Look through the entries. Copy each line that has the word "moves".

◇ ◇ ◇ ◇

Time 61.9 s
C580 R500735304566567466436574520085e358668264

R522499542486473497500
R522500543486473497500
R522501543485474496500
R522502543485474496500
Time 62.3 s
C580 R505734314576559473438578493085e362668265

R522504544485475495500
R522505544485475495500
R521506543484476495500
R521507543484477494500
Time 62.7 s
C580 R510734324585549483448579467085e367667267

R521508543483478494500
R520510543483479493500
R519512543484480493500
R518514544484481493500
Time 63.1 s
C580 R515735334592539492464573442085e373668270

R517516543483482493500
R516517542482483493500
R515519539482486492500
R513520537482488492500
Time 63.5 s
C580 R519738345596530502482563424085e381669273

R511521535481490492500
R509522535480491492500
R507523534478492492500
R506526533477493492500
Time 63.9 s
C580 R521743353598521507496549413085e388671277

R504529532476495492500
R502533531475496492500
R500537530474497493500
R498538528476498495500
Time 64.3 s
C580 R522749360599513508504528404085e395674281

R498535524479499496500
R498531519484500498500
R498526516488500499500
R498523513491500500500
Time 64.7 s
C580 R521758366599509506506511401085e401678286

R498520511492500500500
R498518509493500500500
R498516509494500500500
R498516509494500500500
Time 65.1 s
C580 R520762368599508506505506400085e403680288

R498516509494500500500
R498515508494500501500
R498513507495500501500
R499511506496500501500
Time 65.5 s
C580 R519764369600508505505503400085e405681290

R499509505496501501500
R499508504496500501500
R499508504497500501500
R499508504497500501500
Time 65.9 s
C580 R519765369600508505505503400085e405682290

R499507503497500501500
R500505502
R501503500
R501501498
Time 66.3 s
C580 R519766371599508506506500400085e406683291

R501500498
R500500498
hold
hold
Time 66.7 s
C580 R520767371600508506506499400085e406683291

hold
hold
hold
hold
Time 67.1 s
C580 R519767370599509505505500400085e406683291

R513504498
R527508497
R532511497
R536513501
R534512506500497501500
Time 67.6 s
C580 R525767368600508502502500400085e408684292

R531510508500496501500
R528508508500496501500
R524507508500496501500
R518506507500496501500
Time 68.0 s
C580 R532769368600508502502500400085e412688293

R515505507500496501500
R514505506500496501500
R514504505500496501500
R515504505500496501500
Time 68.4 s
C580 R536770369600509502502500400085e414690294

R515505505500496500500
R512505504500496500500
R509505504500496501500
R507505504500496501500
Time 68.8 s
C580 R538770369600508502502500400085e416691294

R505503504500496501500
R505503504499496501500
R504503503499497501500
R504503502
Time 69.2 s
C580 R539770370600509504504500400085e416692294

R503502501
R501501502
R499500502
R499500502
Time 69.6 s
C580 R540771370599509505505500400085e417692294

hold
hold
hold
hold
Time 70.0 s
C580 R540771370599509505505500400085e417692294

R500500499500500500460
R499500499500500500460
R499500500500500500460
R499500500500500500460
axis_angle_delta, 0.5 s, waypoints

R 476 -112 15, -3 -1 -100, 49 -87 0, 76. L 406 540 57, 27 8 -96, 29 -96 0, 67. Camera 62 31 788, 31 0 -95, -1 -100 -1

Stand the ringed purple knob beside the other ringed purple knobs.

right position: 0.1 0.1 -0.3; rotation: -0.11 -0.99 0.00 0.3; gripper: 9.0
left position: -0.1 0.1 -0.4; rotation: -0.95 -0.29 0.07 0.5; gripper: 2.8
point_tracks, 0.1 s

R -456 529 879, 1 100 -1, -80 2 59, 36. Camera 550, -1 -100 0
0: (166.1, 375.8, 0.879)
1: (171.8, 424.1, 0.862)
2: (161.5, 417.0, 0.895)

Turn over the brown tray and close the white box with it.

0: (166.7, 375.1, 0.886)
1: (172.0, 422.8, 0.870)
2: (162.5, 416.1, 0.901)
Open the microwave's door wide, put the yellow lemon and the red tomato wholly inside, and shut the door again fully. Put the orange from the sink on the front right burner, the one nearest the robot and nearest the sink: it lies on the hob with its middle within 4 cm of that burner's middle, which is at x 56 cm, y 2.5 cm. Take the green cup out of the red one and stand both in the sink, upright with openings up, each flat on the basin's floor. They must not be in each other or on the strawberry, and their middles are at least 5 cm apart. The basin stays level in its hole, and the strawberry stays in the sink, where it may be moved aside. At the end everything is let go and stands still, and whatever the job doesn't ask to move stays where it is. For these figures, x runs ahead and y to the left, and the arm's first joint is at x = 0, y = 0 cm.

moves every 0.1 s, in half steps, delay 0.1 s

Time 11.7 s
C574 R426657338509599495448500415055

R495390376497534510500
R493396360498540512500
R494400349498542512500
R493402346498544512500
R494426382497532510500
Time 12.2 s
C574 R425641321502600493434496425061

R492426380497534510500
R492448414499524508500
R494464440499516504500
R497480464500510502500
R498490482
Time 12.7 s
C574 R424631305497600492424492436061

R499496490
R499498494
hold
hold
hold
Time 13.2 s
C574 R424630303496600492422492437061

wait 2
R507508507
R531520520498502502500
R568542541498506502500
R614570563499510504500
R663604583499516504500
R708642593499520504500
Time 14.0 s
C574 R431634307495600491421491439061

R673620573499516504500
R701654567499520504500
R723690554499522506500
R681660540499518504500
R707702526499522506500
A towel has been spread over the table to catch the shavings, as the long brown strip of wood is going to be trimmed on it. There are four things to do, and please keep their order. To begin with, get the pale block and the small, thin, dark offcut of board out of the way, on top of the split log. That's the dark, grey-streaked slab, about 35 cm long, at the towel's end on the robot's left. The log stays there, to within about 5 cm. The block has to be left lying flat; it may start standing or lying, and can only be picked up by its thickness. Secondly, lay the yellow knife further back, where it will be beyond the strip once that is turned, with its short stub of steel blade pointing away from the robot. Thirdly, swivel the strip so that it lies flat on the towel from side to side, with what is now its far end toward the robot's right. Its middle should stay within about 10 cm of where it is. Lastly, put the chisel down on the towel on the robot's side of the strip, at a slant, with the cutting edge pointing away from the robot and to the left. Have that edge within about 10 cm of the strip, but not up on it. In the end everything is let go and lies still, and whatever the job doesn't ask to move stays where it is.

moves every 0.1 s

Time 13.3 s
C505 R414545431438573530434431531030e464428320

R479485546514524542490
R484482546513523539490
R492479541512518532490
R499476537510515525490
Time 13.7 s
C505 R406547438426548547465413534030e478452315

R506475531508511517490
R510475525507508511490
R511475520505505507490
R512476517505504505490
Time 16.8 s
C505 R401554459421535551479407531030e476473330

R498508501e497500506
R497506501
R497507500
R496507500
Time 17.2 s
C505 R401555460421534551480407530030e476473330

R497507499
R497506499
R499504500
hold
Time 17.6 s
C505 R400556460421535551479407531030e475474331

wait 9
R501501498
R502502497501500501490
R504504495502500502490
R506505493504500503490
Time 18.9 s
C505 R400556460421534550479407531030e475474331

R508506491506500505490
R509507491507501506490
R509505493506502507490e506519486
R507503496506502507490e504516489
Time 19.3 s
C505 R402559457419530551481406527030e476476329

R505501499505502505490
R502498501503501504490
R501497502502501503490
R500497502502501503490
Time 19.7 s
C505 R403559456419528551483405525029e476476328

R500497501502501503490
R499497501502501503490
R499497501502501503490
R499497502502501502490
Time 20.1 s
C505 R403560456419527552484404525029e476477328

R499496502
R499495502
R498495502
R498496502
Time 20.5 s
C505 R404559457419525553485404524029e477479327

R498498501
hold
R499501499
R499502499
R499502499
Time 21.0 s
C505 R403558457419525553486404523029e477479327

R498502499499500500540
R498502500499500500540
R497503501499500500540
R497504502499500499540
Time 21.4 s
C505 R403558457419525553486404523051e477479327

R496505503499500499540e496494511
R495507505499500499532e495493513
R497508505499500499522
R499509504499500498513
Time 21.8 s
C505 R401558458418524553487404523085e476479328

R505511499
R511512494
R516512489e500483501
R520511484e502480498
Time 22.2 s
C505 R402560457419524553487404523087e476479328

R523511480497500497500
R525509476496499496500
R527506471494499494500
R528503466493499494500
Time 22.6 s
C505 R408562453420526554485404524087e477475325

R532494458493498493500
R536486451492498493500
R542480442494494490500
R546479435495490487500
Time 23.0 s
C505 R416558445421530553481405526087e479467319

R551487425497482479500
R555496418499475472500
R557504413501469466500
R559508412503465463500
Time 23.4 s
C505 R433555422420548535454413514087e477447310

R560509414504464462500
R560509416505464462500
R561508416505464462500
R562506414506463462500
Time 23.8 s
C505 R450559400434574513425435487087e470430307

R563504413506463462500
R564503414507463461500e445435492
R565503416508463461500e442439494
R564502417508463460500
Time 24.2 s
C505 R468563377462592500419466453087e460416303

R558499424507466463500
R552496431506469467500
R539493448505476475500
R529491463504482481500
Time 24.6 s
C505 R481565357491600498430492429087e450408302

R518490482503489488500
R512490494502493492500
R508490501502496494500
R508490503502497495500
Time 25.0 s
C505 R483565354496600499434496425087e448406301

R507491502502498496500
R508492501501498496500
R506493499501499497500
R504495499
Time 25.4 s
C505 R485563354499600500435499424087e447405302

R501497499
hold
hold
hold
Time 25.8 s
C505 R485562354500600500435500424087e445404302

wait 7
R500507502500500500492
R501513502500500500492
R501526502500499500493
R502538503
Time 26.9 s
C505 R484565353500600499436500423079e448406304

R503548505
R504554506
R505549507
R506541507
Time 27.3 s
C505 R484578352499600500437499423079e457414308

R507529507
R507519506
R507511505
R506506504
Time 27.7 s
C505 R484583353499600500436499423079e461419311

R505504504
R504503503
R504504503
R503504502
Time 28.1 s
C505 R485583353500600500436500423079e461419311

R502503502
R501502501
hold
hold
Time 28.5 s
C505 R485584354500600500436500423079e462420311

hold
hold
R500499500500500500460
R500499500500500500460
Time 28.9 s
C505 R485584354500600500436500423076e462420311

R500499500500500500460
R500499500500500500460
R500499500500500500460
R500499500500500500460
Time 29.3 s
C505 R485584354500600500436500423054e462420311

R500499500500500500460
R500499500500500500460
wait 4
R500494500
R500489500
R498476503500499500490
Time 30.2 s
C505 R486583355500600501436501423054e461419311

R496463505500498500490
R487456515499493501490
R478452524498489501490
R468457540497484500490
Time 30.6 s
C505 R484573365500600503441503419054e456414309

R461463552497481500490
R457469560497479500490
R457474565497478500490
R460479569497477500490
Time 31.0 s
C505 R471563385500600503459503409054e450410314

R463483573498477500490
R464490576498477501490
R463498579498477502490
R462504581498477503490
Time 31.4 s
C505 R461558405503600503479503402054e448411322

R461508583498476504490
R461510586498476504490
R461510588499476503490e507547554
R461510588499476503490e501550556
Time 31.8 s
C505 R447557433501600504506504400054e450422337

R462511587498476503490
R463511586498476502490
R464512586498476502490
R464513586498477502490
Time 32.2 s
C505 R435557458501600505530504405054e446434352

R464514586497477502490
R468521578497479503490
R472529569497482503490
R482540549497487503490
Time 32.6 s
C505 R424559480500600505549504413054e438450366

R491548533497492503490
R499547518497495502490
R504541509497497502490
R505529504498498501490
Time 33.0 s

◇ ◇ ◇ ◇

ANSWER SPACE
moves every 0.1 s, in half steps, delay 0.1 s
moves every 0.1 s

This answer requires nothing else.